Blur Building
Urban spaces
The Blur Building was a media pavilion for Swiss EXPO 2002 at the base of Lake Neuchatel in Yverdon-les-Bains, Switzerland.
Af Kirsten Kiser
From piles in the water, a tensegrity system of rectilinear struts and diagonal rods cantilevers out over the lake. Ramps and walkways weave through the tensegrity system, some of them providing a counterweight for the structure. The form is based on the work of Buckminster Fuller.
The pavilion is made of filtered lake water shot as a fine mist through 13,000 fog nozzles creating an artificial cloud that measures 300 feet wide by 200 feet deep by 65 feet high. A built-in weather station controls fog output in response to shifting climatic conditions such as temperature, humidity, wind direction, and wind speed.
The public can approach Blur via a ramped bridge. The 400-foot-long ramp deposits visitors at the center of the fog mass onto a large open-air platform where movement is unregulated. Visual and acoustical references are erased along the journey into the fog, leaving only an optical “white-out” and the “white noise” of pulsing water nozzles.
Prior to entering the cloud, each visitor responds to a questionnaire/character profile and receives a “braincoat” (smart raincoat). The coat is used as protection from the wet environment and storage of the personality data for communication with the cloud’s computer network. Using tracking and location technologies, each visitor’s position can be identified, and their character profiles compared to any other visitor.
In the Glass Box, a space surrounded by glass on six sides, visitors experience a “sense of physical suspension only heightened by an occasional opening in the fog.”

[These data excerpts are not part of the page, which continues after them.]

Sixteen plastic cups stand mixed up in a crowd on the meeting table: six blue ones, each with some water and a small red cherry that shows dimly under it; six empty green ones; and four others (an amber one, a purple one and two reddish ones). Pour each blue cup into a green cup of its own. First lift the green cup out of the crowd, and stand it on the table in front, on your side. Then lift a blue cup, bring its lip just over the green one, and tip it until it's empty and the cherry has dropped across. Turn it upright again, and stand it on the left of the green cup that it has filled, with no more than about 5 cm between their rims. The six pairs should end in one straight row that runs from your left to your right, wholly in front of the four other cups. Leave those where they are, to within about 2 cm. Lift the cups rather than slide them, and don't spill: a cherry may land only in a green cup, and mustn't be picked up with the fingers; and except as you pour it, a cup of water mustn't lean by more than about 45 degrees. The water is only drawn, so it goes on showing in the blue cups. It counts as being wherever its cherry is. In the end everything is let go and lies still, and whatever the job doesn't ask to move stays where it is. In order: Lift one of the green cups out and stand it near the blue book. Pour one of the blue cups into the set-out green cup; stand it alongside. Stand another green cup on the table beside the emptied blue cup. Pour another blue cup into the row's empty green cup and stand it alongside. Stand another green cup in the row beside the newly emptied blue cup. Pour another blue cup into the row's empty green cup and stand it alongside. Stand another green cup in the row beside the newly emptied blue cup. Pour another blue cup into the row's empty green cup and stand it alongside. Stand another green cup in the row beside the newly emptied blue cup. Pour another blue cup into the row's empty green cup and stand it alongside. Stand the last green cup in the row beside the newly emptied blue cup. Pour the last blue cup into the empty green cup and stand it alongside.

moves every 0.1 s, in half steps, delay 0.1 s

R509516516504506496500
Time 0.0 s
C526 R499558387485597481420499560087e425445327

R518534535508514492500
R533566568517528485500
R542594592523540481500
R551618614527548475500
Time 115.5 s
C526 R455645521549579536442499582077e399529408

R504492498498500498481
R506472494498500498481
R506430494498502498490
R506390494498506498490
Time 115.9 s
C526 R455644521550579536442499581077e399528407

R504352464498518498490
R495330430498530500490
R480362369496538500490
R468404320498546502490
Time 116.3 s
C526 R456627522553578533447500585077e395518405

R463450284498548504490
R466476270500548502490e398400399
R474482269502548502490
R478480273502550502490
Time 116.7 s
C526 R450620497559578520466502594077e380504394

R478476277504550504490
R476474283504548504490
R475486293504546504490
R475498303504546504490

As visitors pass one another, their coats compare profiles and change color indicating the degree of attraction or repulsion, much like an involuntary blush – red for affinity, green for antipathy. The system allows interaction among 400 visitors at any time.
Visitors can climb another level to the Angel Bar at the summit. The final ascent resembles the sensation of flight as one pierces through the cloud layer to the open sky. Here, visitors relax, take in the view, and choose from a large selection of commercial waters, municipal waters from world capitals, and glacial waters. At night, the fog functions as a dynamic and thick video screen.